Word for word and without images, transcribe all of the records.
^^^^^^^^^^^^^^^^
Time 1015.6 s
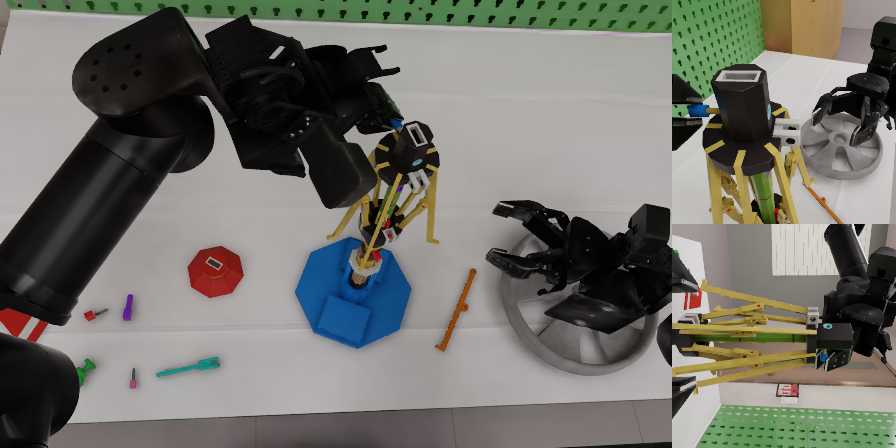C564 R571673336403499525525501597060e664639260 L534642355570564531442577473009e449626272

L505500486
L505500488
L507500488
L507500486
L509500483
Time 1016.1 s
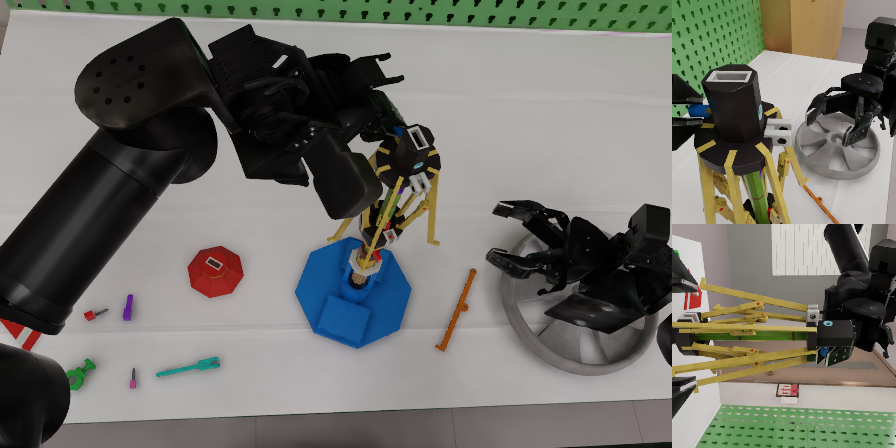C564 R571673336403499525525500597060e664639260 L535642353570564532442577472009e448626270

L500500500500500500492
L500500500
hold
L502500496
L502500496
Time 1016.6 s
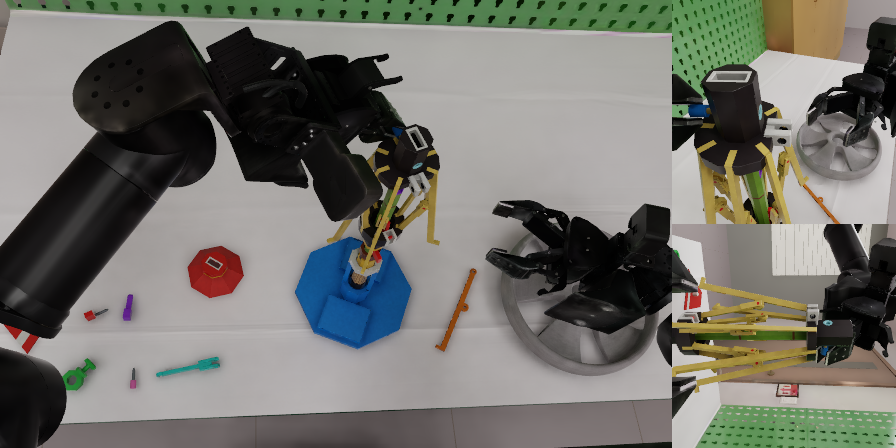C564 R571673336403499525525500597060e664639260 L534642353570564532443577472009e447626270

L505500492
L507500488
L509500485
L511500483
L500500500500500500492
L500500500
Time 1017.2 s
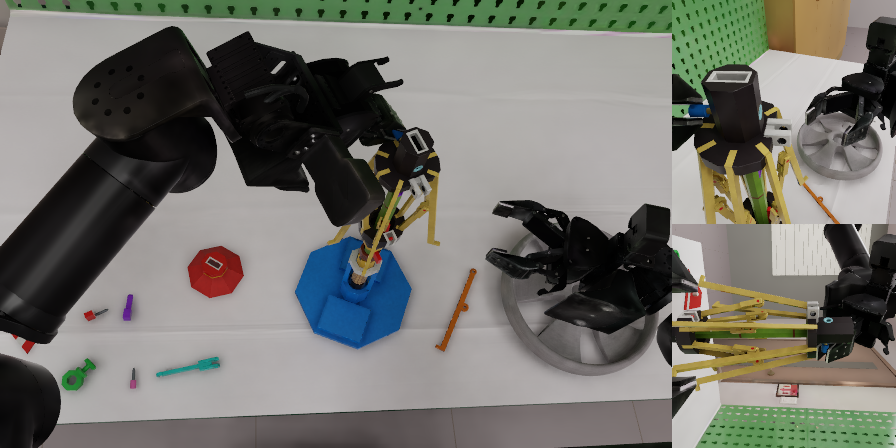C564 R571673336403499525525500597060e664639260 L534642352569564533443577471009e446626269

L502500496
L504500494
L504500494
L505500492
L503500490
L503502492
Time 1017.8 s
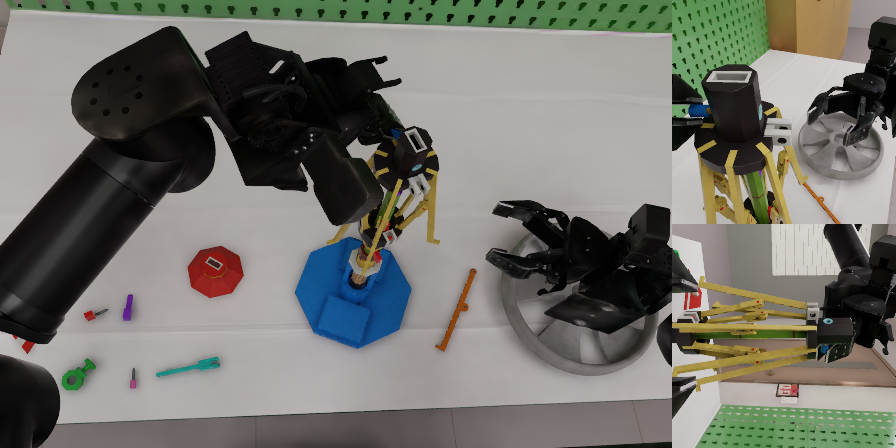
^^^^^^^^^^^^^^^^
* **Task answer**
Time 1015.6 s
C564 R571673336403499525525501597060e664639260 L534642355570564531442577473009e449626272

L505500486
L505500488
L507500488
L507500486
L509500483
Time 1016.1 s
C564 R571673336403499525525500597060e664639260 L535642353570564532442577472009e448626270

L500500500500500500492
L500500500
hold
L502500496
L502500496
Time 1016.6 s
C564 R571673336403499525525500597060e664639260 L534642353570564532443577472009e447626270

L505500492
L507500488
L509500485
L511500483
L500500500500500500492
L500500500
Time 1017.2 s
C564 R571673336403499525525500597060e664639260 L534642352569564533443577471009e446626269

L502500496
L504500494
L504500494
L505500492
L503500490
L503502492
Time 1017.8 s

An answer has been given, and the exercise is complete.